[PRCo] Re: "Mac" McGrew
Bob Rathke
bobrathke at comcast.net
Mon Mar 12 20:24:11 EDT 2007
I knew Mac since the late 1950's (PERC), and later when he was at Ketchum (I
worked there too for a short time). He wrote a column ("Type Talk") for a
Pittsburgh graphic arts magazine, and in the mid-1970's we saw each other at
anti-Skybus meetings in the South Hills.
I believe that Mac created the all-time Pittsburgh trolley map published by
PERC in 1959, and still available at PTM.
Bob 3/12/07
----- Original Message -----
From: "Derrick J Brashear" <shadow at dementia.org>
To: <pittsburgh-railways at dementia.org>
Sent: Sunday, March 04, 2007 9:24 AM
Subject: [PRCo] "Mac" McGrew
> John Swindler pointed this out.
>
> News Obituaries
> Obituary: M.F. "Mac" McGrew / Foremost authority on metal typefaces,
> worked at
> Ketchum
> June 1, 1912 - Feb. 28, 2007
>
> Sunday, March 04, 2007
> By Mike Bucsko, Pittsburgh Post-Gazette
>
> At age 14, M.F. "Mac" McGrew bought a Kelsey Excelsior printing press,
> designed
> as a "parlour press" for hobbyists.
>
> It was the beginning of Mr.
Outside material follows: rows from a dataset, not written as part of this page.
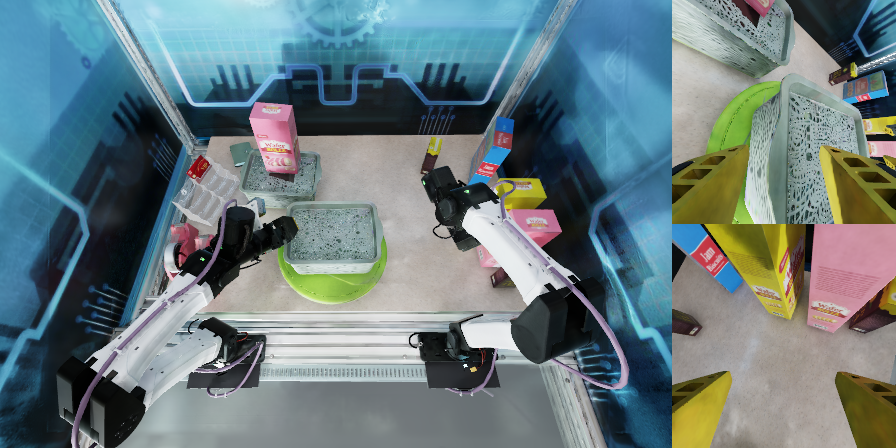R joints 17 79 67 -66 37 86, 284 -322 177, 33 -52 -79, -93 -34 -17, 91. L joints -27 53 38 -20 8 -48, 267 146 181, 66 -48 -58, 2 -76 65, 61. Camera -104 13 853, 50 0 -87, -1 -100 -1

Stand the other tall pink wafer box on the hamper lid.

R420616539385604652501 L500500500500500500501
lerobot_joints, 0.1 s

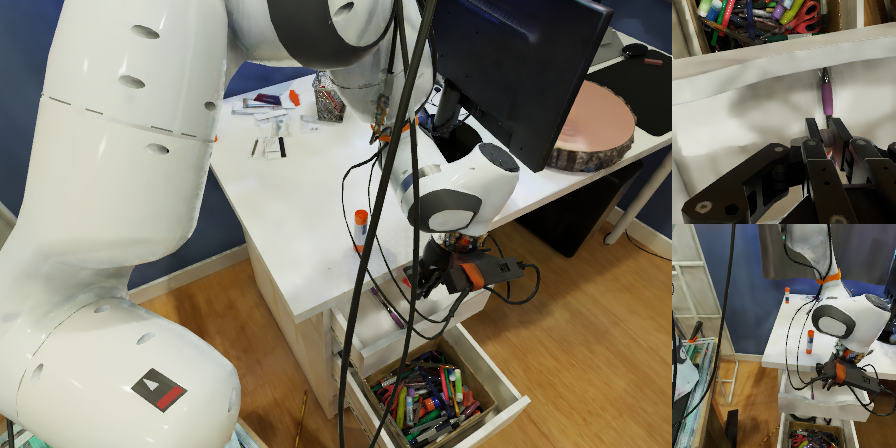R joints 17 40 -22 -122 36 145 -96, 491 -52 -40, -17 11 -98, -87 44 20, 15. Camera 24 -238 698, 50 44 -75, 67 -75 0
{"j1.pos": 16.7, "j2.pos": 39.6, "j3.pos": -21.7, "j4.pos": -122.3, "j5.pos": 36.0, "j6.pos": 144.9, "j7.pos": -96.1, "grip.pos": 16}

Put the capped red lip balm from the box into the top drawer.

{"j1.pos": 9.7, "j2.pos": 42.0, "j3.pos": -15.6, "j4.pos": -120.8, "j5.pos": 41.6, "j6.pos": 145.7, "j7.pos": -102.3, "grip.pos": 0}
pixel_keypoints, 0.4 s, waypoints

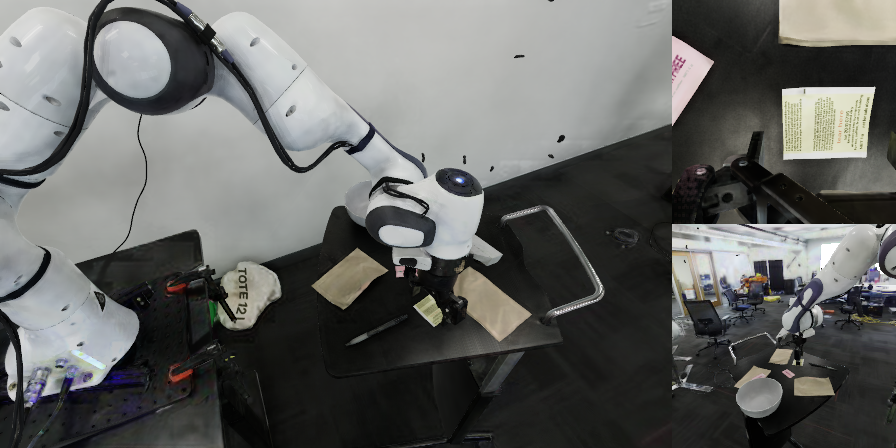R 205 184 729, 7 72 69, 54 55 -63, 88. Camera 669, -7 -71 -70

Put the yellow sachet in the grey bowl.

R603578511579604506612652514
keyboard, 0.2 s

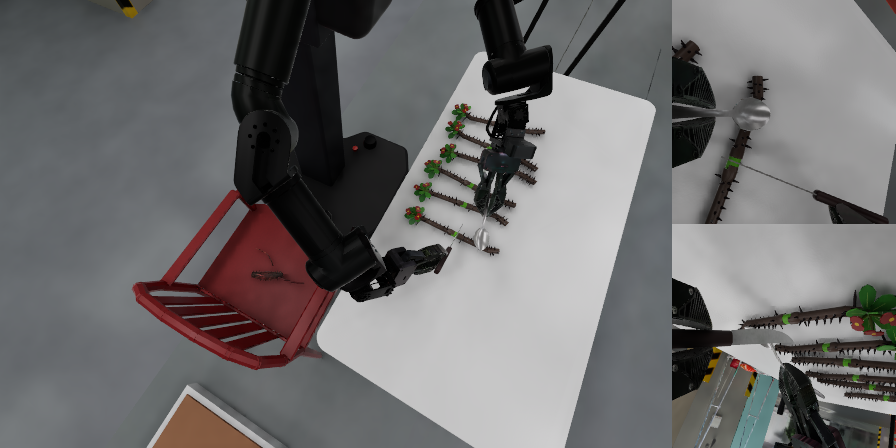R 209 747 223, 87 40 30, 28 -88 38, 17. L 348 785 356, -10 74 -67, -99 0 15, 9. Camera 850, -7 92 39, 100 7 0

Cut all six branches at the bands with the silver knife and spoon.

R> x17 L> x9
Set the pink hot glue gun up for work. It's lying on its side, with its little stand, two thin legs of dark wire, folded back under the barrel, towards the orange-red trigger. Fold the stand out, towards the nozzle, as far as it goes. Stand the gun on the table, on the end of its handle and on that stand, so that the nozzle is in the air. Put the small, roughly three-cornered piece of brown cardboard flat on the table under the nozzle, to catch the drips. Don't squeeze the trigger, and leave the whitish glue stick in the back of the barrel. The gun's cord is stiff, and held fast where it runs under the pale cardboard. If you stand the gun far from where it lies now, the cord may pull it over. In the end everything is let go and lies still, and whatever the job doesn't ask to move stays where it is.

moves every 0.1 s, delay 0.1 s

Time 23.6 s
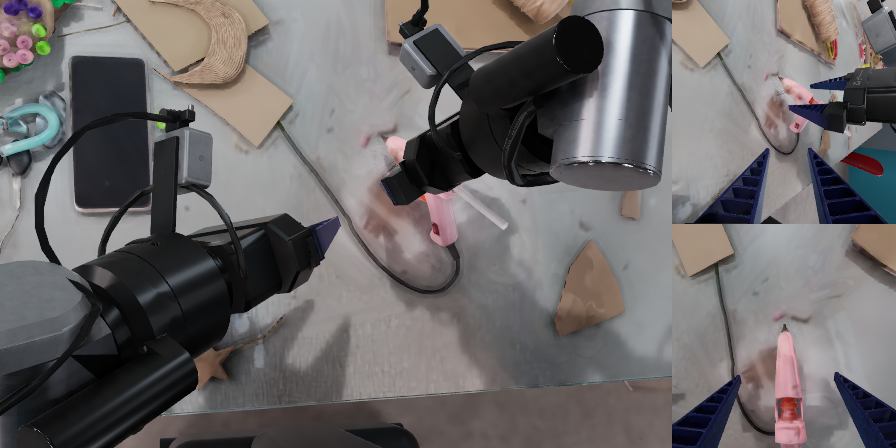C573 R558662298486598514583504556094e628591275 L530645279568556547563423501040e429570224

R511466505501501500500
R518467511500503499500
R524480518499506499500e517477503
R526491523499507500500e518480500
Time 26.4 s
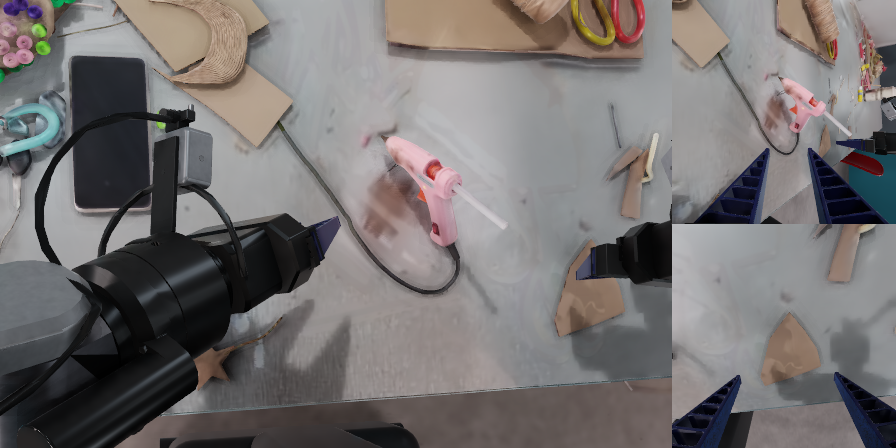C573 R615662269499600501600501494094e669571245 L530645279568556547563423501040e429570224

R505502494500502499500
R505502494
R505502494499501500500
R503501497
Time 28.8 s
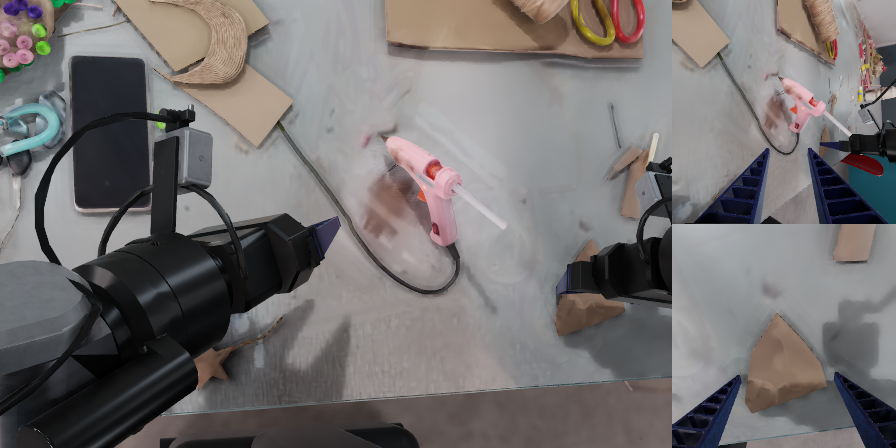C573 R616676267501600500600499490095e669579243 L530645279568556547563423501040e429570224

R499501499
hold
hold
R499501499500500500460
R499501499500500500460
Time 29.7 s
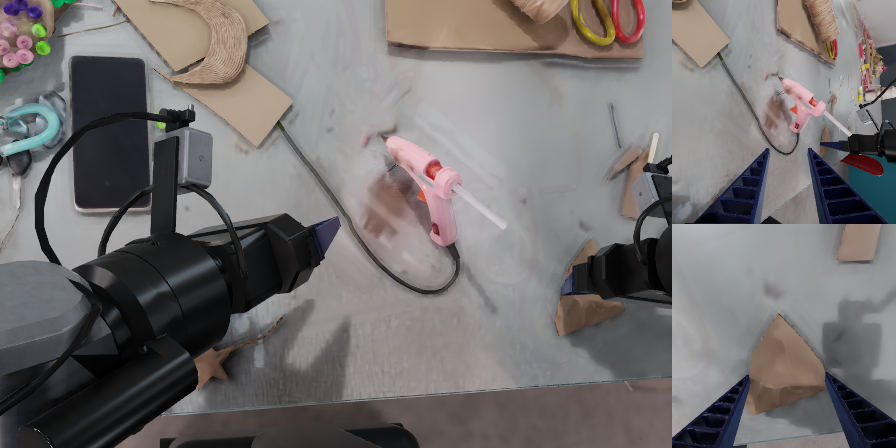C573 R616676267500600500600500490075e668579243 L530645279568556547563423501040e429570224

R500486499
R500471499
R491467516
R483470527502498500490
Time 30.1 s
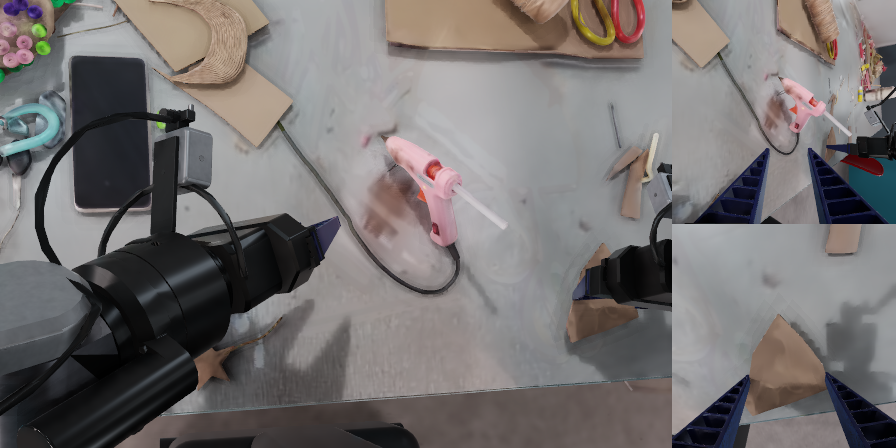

McGrew's lifelong love of printing and
> typesetting,
> a romance that culminated six decades later in his publication of a
> reference
> book on American metal typefaces that has become the bible on the subject.
>
> Seen as the leading authority on typefaces, Mr. McGrew received inquiries
> from
> around the world from those in the printing and design business who were
> stumped by a certain typeface, said Mr. McGrew's son, Jon, of Kingston,
> N.Y.
>
> Mr. McGrew was also one of the founders of the Pennsylvania Trolley Museum
> in
> Chartiers, Washington County.
>
> Mr. McGrew, 94, died Wednesday of complications from pneumonia at the
> Asbury
> Heights retirement community in Mt. Lebanon, where he had lived for the
> past 20
> years.
>
> Born in Chattanooga, Tenn., Marion Foreman McGrew moved to Crafton with
> his
> parents and younger sister in 1916. Mr. McGrew's interest in typefaces may
> have
> first been stirred by his father, Carl, an architect who specialized in
> inscriptional lettering, that is part of the architecture of buildings.
> The
> Chamber of Commerce Building, Downtown, is an example of Carl McGrew's
> work,
> said Lucinda Dyjak of Ben Avon, Mac McGrew's daughter.
>
> In high school. Mr. McGrew experimented with typewriter typefaces and
> their use
> in portraits. A typewriter typeface portrait he made of President Franklin
> D.
> Roosevelt later appeared in "Ripley's Believe It or Not," his daughter
> said.
>
> Mr. McGrew worked at a few printing companies in Pittsburgh while he
> attended
> the Carnegie Institute of Technology, now Carnegie Mellon University,
> before he
> opened his own print shop in Crafton. After a stint in the Army during
> World
> War II, Mr. McGrew moved back to Pittsburgh and continued to work in the
> printing business.
>
> In 1950, Mr. McGrew got a job as the typographic director at what became
> the
> Ketchum Advertising agency. He worked at Ketchum until his retirement in
> 1977.
>
> Over the years, Mr. McGrew wrote hundreds of articles about typefaces for
> various publications. He began work when he retired on his classic
> reference,
> American Metal Typefaces of the Twentieth Century, which was first
> published in
> 1986.
>
> Mr. McGrew's encyclopedic knowledge of typefaces made him the person to
> seek
> for companies and individuals with questions, including Adobe and other
> companies that design computer software for the printing and graphic
> design
> business, his son said.
>
> In addition to his son and daughter, Mr. McGrew is survived by a grandson.
> A
> memorial service for Mr. McGrew will be at 1:30 p.m. Wednesday at Asbury
> Heights, 700 Bower Hill Road, Mt. Lebanon.